Par Pr Sylvie Manouvrier, le 31 janvier 2017

Les malformations des membres expliquées par le Pr Sylvie Manouvrier

 

Les malformations des membres touchent environ une naissance sur 1500. Elles sont très diverses, et nous n’évoquerons ici que les malformations réductionnelles, qui représentent plus de la moitié des anomalies des membres.

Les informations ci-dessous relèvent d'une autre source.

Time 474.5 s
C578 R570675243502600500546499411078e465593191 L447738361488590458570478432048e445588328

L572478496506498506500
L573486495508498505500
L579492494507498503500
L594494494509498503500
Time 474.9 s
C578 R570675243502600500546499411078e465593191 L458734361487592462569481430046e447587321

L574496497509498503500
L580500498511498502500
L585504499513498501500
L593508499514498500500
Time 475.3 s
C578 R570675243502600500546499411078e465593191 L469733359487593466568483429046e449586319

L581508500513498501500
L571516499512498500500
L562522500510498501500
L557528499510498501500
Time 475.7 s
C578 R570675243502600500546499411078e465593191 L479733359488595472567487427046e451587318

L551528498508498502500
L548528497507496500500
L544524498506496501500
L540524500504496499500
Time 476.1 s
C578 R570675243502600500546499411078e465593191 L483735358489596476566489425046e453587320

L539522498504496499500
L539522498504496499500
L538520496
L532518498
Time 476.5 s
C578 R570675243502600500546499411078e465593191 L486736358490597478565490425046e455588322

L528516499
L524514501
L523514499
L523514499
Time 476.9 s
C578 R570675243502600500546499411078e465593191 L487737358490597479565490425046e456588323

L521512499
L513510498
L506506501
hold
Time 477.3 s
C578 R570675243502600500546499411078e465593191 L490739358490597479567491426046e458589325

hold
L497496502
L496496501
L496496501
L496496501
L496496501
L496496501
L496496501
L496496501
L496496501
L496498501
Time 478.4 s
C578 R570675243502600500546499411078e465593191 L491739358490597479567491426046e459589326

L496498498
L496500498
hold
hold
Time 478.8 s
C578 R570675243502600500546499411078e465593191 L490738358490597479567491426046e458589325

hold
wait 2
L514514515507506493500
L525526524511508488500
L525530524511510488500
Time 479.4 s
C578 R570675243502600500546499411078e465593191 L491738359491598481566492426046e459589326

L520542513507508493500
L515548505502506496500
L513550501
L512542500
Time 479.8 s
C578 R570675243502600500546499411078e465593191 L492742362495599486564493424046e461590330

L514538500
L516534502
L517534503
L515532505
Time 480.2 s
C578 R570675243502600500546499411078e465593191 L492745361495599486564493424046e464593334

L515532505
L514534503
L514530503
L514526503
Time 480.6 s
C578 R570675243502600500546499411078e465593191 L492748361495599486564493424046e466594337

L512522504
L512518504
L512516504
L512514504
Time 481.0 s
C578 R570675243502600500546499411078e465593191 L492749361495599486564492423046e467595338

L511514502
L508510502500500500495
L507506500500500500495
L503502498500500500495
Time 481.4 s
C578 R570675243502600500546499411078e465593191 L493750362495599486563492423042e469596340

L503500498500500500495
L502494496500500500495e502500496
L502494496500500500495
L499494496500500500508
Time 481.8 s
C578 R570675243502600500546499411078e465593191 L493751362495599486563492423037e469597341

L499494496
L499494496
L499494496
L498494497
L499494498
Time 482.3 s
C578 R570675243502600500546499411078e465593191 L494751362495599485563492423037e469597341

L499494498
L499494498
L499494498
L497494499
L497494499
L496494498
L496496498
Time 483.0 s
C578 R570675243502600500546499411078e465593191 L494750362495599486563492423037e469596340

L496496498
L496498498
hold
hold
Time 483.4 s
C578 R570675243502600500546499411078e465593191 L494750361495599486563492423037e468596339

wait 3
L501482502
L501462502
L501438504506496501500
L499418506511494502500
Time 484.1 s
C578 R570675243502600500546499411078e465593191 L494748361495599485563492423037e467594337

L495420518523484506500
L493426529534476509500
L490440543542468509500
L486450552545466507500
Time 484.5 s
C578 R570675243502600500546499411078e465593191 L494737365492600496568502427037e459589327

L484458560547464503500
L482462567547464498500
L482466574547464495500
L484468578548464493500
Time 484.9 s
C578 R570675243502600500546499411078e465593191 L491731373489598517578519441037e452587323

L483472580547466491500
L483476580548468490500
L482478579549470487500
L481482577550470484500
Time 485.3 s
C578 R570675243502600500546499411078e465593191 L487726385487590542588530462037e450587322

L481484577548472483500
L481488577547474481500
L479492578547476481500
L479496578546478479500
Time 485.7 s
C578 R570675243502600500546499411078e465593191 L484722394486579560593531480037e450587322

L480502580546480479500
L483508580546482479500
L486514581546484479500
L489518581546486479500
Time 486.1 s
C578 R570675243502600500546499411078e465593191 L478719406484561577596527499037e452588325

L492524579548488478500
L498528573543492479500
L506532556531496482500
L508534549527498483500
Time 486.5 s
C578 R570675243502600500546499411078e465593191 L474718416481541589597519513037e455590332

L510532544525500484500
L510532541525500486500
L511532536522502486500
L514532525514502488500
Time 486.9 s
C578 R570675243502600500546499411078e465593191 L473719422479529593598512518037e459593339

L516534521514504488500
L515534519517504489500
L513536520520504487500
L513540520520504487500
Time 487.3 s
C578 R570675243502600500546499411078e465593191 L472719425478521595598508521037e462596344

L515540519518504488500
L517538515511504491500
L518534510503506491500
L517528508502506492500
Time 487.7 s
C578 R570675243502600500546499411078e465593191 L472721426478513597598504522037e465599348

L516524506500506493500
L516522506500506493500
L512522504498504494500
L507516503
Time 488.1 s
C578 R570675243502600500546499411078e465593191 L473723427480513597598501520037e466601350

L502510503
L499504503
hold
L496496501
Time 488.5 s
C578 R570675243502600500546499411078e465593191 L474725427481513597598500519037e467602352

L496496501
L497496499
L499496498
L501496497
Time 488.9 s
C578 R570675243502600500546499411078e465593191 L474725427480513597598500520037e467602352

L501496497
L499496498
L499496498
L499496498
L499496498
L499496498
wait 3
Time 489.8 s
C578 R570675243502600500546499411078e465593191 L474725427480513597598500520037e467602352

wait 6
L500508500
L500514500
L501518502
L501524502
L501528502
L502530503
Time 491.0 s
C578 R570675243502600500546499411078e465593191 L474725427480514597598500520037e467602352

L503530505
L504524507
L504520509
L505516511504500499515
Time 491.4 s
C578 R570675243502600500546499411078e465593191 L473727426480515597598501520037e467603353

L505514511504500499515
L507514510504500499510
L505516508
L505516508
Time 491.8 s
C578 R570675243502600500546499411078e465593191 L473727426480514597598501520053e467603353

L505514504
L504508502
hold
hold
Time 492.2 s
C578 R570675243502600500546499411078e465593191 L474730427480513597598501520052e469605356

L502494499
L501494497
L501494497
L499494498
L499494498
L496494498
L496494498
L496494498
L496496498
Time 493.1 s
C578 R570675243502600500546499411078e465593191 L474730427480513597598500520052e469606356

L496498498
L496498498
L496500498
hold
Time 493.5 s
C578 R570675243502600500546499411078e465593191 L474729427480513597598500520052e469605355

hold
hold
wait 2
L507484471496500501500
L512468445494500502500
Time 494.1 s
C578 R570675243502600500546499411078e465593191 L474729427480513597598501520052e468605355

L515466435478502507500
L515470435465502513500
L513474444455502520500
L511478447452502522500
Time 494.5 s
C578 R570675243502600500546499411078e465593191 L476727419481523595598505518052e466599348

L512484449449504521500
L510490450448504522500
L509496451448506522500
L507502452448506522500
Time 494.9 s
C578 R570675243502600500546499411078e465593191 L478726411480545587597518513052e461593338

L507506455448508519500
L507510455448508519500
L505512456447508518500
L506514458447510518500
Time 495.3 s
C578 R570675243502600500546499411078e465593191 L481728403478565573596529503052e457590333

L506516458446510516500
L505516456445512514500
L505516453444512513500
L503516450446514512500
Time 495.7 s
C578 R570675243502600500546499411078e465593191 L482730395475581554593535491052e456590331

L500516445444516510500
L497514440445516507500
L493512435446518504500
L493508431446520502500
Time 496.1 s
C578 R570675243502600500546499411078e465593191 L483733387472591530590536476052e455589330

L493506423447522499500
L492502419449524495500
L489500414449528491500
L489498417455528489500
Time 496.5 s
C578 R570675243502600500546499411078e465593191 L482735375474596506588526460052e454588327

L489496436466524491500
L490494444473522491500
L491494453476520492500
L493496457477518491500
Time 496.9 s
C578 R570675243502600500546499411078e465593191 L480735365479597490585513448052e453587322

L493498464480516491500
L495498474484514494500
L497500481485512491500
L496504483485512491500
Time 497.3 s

Les causes des malformations congénitales réductionnelles des membres

Les malformations congénitales réductionnelles des membres sont très hétérogènes sur le plan étiologique (causes de la maladie). Elles peuvent être:

  • accidentelles, rattachées à une anomalie de vascularisation très précoce au cours du développement embryonnaire,
  • secondaires à la prise de médicaments en cours de grossesse
  • d'origine génétique.

Il n’est pas question d’entreprendre ici un catalogue de ces causes, car chaque personne est unique, et chaque cas particulier et il faut conseiller de consulter un généticien clinicien si la question de la cause d’une malformation réductionnelle congénitale de membre est posée.

Le développement du membre

Les membres apparaissent très tôt dans la vie de l’embryon (26ème jour pour les membres supérieurs, 28ème pour les membres inférieurs), sous la forme de bourgeons. Ceux-ci vont rapidement grandir, grâce à la multiplication importante de certaines cellules qui les composent. Mais ces divisions cellulaires ne sont possibles que si ces cellules en reçoivent l’ordre. Cette information leur provient d’une toute petite proportion d’autres cellules situées à l’extrémité du bourgeon. Si les cellules de cette région disparaissent, les cellules sous-jacentes cessent de se multiplier, le membre de grandir et on observera une amputation congénitale.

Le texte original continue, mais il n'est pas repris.